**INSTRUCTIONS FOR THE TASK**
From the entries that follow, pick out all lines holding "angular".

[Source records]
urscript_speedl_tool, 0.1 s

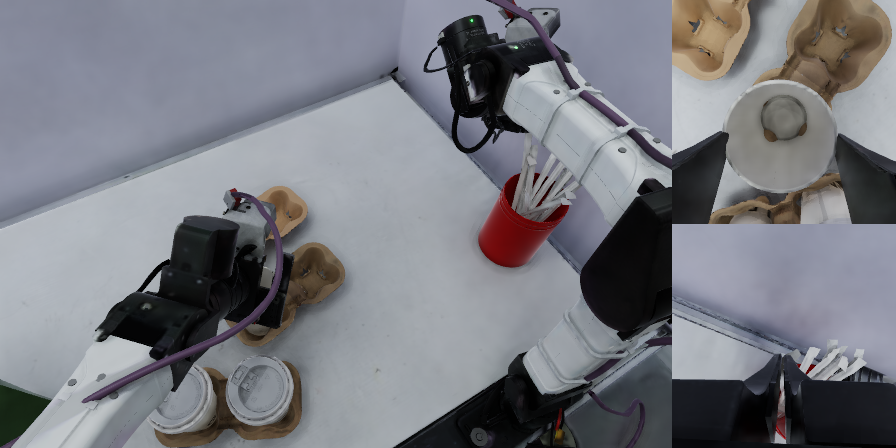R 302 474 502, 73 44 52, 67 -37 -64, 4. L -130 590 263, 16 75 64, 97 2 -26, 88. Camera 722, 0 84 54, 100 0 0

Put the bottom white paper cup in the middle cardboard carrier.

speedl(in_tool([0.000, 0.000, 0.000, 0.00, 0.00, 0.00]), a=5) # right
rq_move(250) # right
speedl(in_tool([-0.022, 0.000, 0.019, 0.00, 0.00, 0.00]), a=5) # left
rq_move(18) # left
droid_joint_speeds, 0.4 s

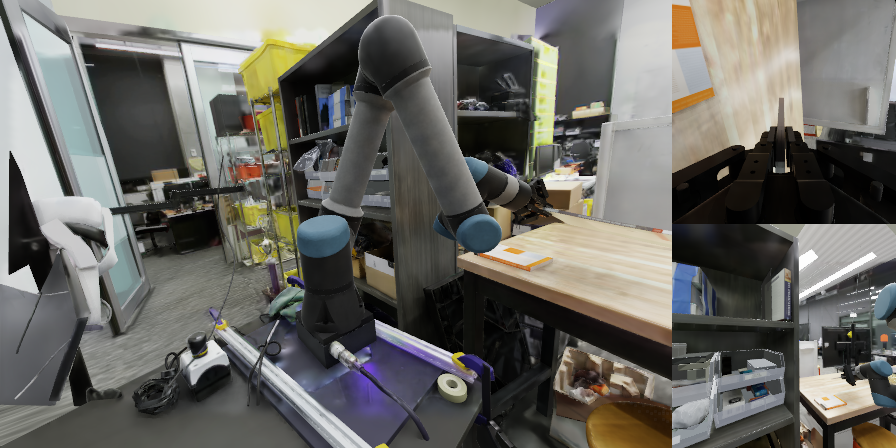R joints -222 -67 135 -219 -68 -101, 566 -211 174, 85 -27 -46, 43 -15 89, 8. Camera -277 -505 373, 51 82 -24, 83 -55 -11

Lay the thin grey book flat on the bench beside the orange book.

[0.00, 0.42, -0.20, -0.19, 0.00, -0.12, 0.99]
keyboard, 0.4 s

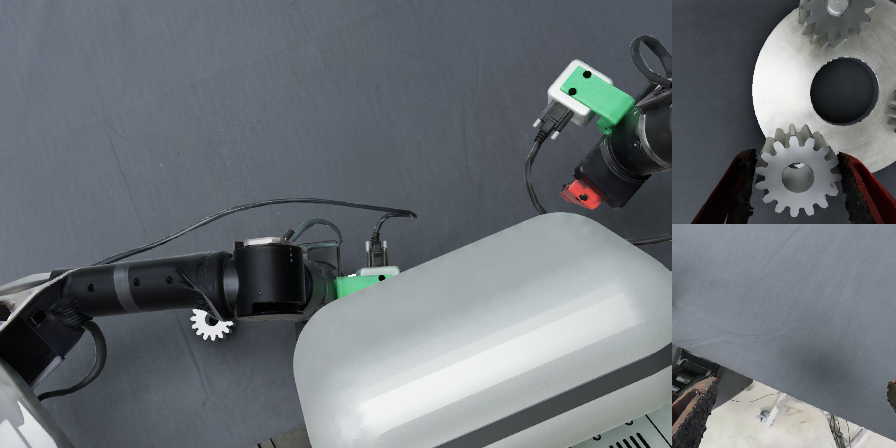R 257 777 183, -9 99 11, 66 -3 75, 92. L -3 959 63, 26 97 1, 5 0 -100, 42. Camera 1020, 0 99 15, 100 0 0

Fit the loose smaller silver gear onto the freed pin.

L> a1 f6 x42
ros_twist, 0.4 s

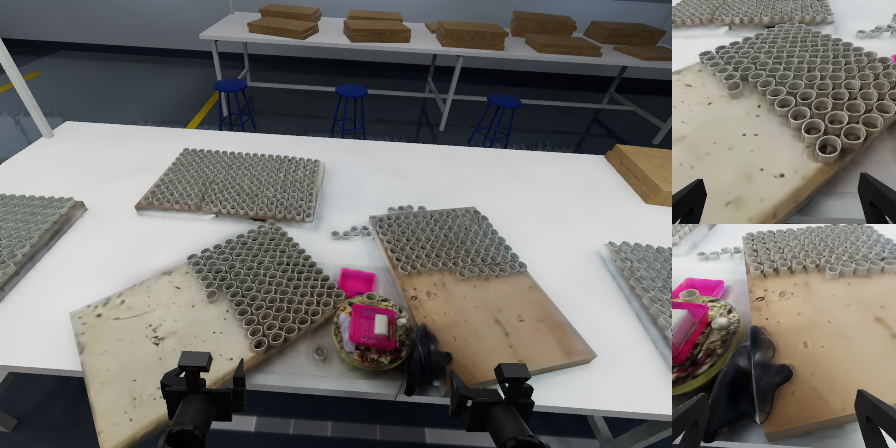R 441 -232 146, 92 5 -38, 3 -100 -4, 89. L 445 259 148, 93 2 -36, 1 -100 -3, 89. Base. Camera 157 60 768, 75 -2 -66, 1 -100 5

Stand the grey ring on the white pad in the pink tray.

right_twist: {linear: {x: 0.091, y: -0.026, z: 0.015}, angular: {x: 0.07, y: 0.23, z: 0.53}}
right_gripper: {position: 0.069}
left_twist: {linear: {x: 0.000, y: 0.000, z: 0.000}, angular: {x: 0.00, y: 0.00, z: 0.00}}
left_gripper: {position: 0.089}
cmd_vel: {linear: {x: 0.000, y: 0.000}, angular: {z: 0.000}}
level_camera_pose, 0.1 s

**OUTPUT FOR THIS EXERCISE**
right_twist: {linear: {x: 0.091, y: -0.026, z: 0.015}, angular: {x: 0.07, y: 0.23, z: 0.53}}
left_twist: {linear: {x: 0.000, y: 0.000, z: 0.000}, angular: {x: 0.00, y: 0.00, z: 0.00}}
cmd_vel: {linear: {x: 0.000, y: 0.000}, angular: {z: 0.000}}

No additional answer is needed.